Le résultat, c’est que des consignes comme assure-toi que le démarrage du service se termine en moins de 800 ms ou aucune span dans ces quatre parcours utilisateurs critiques ne dépasse deux secondes deviennent traitables. L’agent peut reproduire un bogue, le corriger, valider le correctif en pilotant l’application de bout en bout, et enregistrer une vidéo de la résolution. Ils rapportent des exécutions uniques de Codex travaillant sur une seule tâche pendant plus de six heures, souvent pendant que les humains dorment.
La conséquence pour le dirigeant : la lisibilité de votre application pour vos agents est désormais une propriété d’ingénierie de premier ordre, au rang de la fiabilité et de la sécurité. Si vos journaux et vos métriques vivent derrière un tableau de bord SaaS facturé à la requête que votre équipe consulte dans un navigateur, vos agents ne peuvent pas se permettre d’en apprendre à la vitesse qu’il leur faut. Une observabilité interne que l’agent peut interroger librement n’est plus une infrastructure optionnelle. C’est la fondation de tout le reste.
5. Encoder le goût mécaniquement ; ramasser les rebuts en continu
Codex, comme tout système d’appariement de patrons, reproduit ce qui existe déjà dans le dépôt, y compris les parties sous-optimales. L’équipe d’OpenAI a d’abord tenté de gérer cela avec un rituel de nettoyage du vendredi : chaque ingénieur passait vingt pour cent de sa semaine à nettoyer la « bouillie d’IA ». Ça n’a pas tenu à l’échelle. Évidemment que non. Le débit a monté ; le temps de nettoyage est resté plat ; la bouillie a gagné.
Ce qui tient à l’échelle, c’est d’encoder le goût une fois et de laisser l’agent l’imposer pour toujours. Ils appellent cela des « principes d’or » : des règles mécaniques et assumées qui gardent la base de code lisible et cohérente pour les exécutions d’agents à venir. Un ensemble de tâches Codex en arrière-plan balaie le dépôt à cadence régulière, ouvre des PR de refactorisation ciblées, la plupart révisables en moins d’une minute et fusionnées automatiquement.

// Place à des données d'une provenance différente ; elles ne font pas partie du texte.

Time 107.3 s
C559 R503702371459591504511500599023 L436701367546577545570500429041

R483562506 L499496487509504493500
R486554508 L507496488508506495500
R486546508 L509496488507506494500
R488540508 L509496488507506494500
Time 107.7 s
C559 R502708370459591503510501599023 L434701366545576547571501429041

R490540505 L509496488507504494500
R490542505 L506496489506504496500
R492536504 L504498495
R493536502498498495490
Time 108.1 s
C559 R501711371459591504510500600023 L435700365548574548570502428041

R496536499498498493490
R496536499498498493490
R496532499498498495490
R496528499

La conséquence pour le dirigeant : la dette technique a changé de forme. Ce n’est plus un emprunt à taux élevé qu’on contracte sous la pression des échéances et qu’on rembourse en douloureuses rafales trimestrielles. Elle peut maintenant composer dans l’autre sens : le goût humain est capturé une fois et imposé en continu sur chaque ligne de code que l’agent écrit par la suite. La discipline qui fait composer le goût dépasse, et de loin, la discipline qui nettoie périodiquement après son absence.

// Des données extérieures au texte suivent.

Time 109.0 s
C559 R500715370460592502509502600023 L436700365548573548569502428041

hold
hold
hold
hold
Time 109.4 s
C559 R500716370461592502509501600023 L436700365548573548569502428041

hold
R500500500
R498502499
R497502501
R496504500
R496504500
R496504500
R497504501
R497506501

Ce que c’est, et ce que ce n’est pas
Le billet d’OpenAI est prudent à un endroit où il aurait facilement pu verser dans l’hyperbole. Ce comportement dépend fortement de la structure et de l’outillage propres à ce dépôt et on ne doit pas présumer qu’il se généralise sans un investissement semblable. Ne lisez pas le manuel de terrain comme une recette à coller dans votre plan du T3. Lisez-le comme la description de ce qui devient possible quand une organisation construit réellement le harnais, et le portrait correspondant de ce qui devient impossible quand elle ne le fait pas.

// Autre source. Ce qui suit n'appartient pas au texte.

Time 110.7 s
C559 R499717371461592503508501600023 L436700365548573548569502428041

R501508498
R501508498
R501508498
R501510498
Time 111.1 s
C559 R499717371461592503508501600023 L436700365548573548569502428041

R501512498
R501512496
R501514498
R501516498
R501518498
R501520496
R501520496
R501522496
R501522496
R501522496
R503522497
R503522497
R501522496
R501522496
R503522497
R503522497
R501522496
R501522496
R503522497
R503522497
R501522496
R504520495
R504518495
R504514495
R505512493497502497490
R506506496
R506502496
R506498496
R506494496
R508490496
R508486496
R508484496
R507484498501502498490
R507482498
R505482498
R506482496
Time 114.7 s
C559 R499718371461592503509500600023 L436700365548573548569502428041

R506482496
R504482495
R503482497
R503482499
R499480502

La conversation inutile, dans la plupart des institutions, est encore : devrions-nous laisser nos ingénieurs utiliser l’IA ? La conversation utile, celle dont OpenAI vient de publier les notes de terrain, est : quelle fraction de notre investissement en ingénierie, ce trimestre, va dans le harnais plutôt que dans les fonctionnalités ? Les institutions qui trouveront le bon ratio d’ici 2027 auront l’air d’avoir été chanceuses. Elles n’auront pas été chanceuses. Elles auront financé le harnais pendant que tout le monde finançait le moteur.
Si l’IA est devenue plus rapide et que votre entreprise ne l’est pas devenue, c’est ici que l’écart allait toujours se mesurer.
Nous avons les moteurs. Il nous faut les voitures.
L’agent écrit le code. L’ingénieur écrit le monde dans lequel le code vit.